Do not be concerned if you think that you do not know how to meditate or use creative visualization techniques. There is really no right or wrong way to meditate. It is more important for you to develop a reflective style that feels natural to you and to make sure you meditate on a daily basis than it is to follow a particular ritual. Most of us practice some form of meditation and creative visualization when we daydream. You probably already do know how to use these techniques, but are not consciously aware of the exact steps you use in the process. Use meditation and visualization techniques to begin to create a vision of your future by following the steps outlined below. Then you can modify them to suit yourself. You will learn to become proficient in using these techniques as you practice them.
• To begin creating a vision of your future life, get into a relaxed, meditative state. You can either lie down or sit in a comfortable position with your back straight and your feet touching the floor.
• Starting with your feet and moving upward, tense and relax every part of your body, in turn, while breathing deeply. Quiet your mind to achieve a mental state in which you can think clearly about your future life vision. Many people find that the easiest way to quiet their mind is to focus on their breathing. As stray thoughts enter your mind during meditation sessions, gently release them (by mentally putting them in an imaginary bubble and letting them float away with your breath as you exhale, for example) and return your attention to your breathing. If you recall hurtful things that happened in your past, say a short prayer or affirmation (positive self-talk) indicating that you now release the person who has hurt you from punishment by you without condoning their behavior. Refocus your attention on your future life.

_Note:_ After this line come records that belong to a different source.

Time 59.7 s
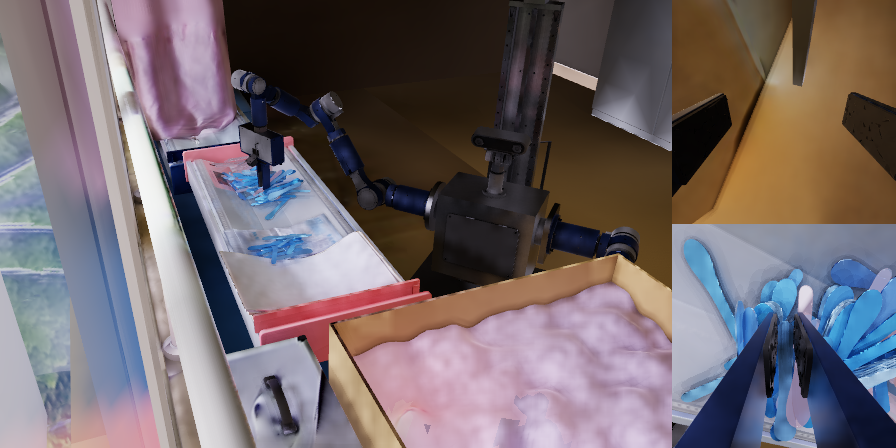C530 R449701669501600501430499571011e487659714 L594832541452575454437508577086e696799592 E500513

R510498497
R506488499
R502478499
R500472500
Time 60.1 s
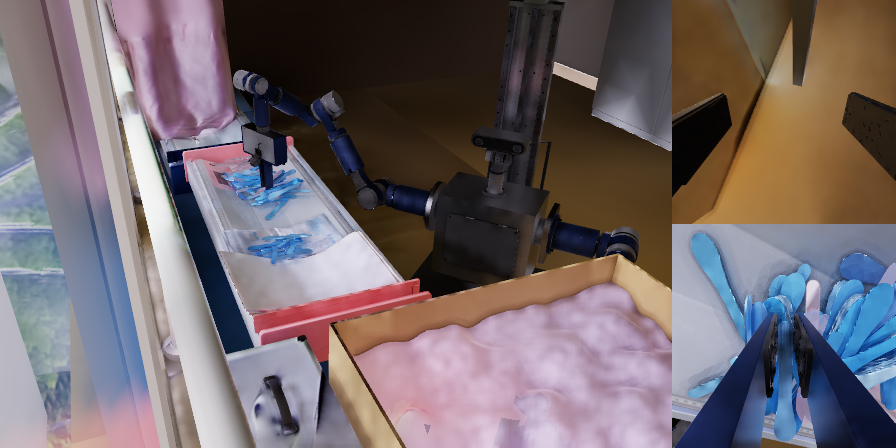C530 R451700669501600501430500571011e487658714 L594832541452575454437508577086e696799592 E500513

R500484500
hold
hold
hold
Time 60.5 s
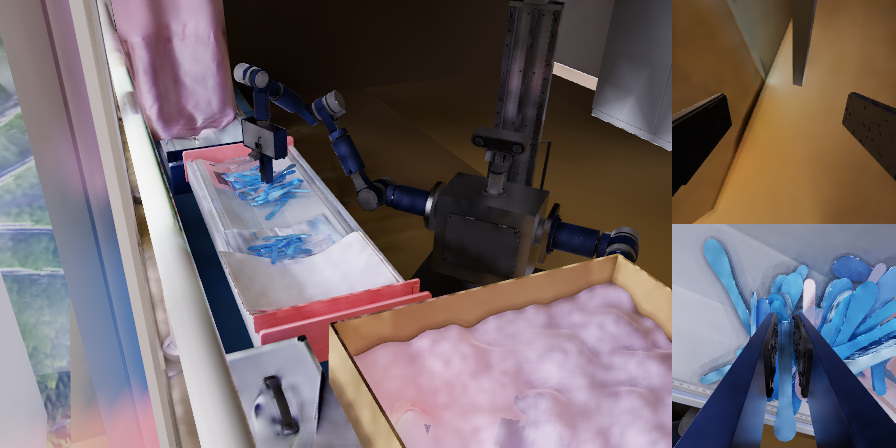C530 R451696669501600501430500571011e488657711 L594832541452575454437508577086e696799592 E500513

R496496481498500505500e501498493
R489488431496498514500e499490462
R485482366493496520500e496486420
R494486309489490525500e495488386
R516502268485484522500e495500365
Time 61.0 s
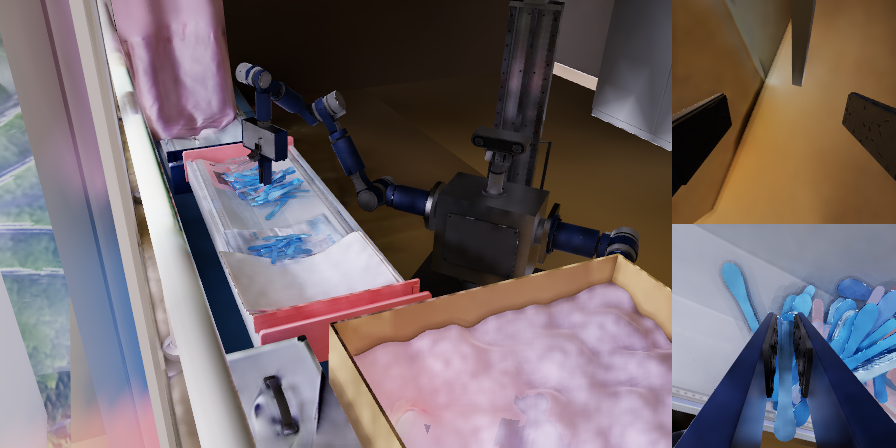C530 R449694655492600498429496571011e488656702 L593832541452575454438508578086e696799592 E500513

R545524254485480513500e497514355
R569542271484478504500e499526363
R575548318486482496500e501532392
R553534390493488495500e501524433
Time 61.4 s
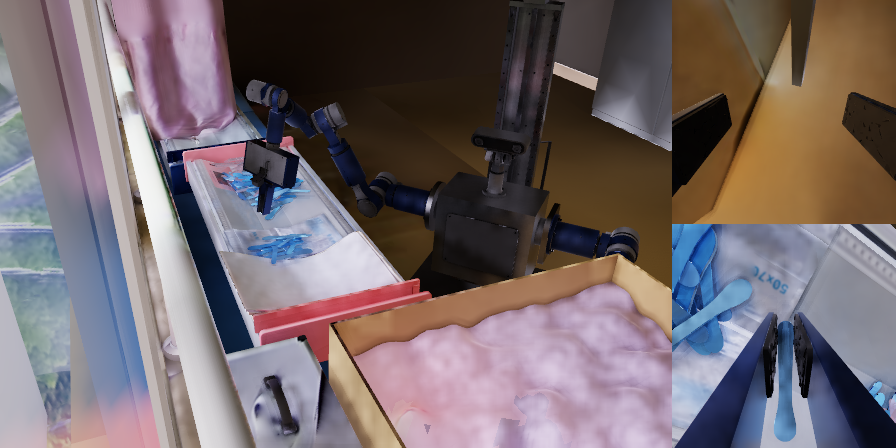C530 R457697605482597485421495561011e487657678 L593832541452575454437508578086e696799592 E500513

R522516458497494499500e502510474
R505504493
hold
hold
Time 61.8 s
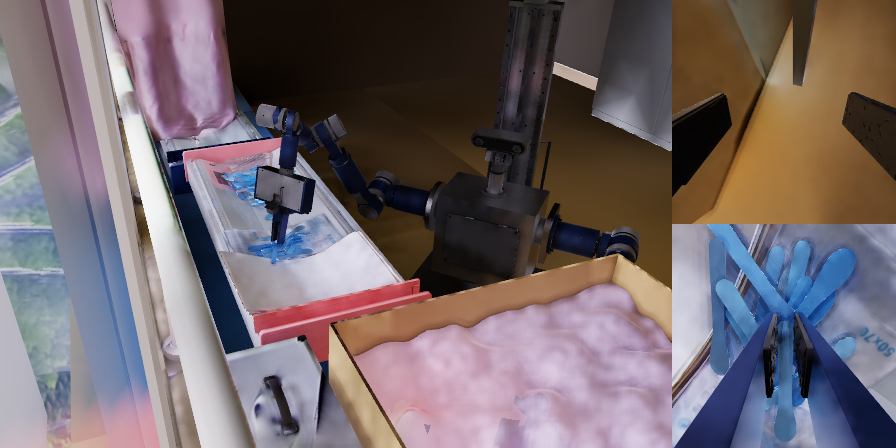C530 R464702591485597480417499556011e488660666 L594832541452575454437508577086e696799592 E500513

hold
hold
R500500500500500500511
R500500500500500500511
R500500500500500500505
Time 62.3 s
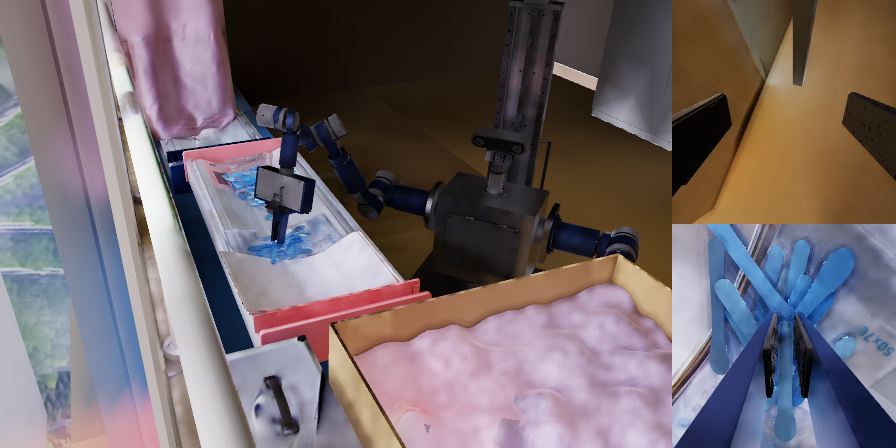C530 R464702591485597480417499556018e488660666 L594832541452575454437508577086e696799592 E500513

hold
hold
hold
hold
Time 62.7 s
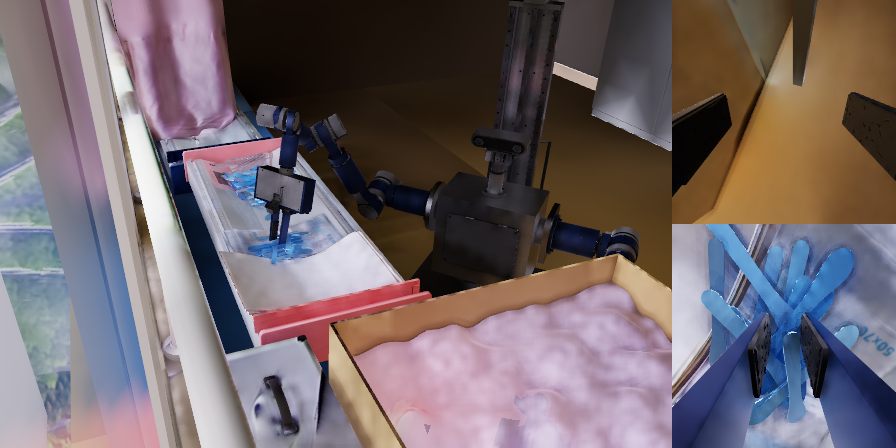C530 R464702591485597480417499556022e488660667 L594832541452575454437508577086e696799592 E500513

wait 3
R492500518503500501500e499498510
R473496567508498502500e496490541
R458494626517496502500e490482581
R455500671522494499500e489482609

• Next, imagine yourself living the part of your future life upon which you are currently focusing your attention. You may find it helpful to pretend that you are watching a movie of yourself, the star of your life, enacting your future life movie script when using creative visualization (Zahm, 2010). You can visualize yourself achieving one of your important life goals or enacting a particular role in your future life script and reflect on the result of achieving it. Doing so will help you verify that achieving your goal will really enable you to live the future life you desire.
• As you identify areas in the imaginary preview footage that do not seem to suit you, mentally stop the movie and edit the film until the scene truly captures the essence of your future life dreams. Continue to preview and edit the important scenes in your future life movie again and again until they seem perfectly comfortable and very real to you.
• During subsequent meditation and creative visualization sessions, mentally picture and evaluate each essential area of your future life movie, in turn, in order to create a clear, coherent, and self-affirming future life vision. Try to make the vision as vivid as possible by using as many senses as you can. If you are imagining that you are walking at the beach, for example, hear the ocean waves and the seagulls, feel the damp sand under your feet, and smell the salt air.
• You can also use visualization and reflection to privately rehearse and fine tune new behaviors mentally—including interactions with members of your family, a professor, or a boss—before performing them in real life situations.